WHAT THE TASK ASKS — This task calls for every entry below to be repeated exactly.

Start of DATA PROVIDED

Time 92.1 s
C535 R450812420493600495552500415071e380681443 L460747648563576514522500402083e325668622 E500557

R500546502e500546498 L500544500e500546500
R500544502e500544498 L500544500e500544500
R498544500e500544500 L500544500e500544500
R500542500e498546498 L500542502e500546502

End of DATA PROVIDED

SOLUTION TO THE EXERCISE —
Time 92.1 s
C535 R450812420493600495552500415071e380681443 L460747648563576514522500402083e325668622 E500557

R500546502e500546498 L500544500e500546500
R500544502e500544498 L500544500e500544500
R498544500e500544500 L500544500e500544500
R500542500e498546498 L500542502e500546502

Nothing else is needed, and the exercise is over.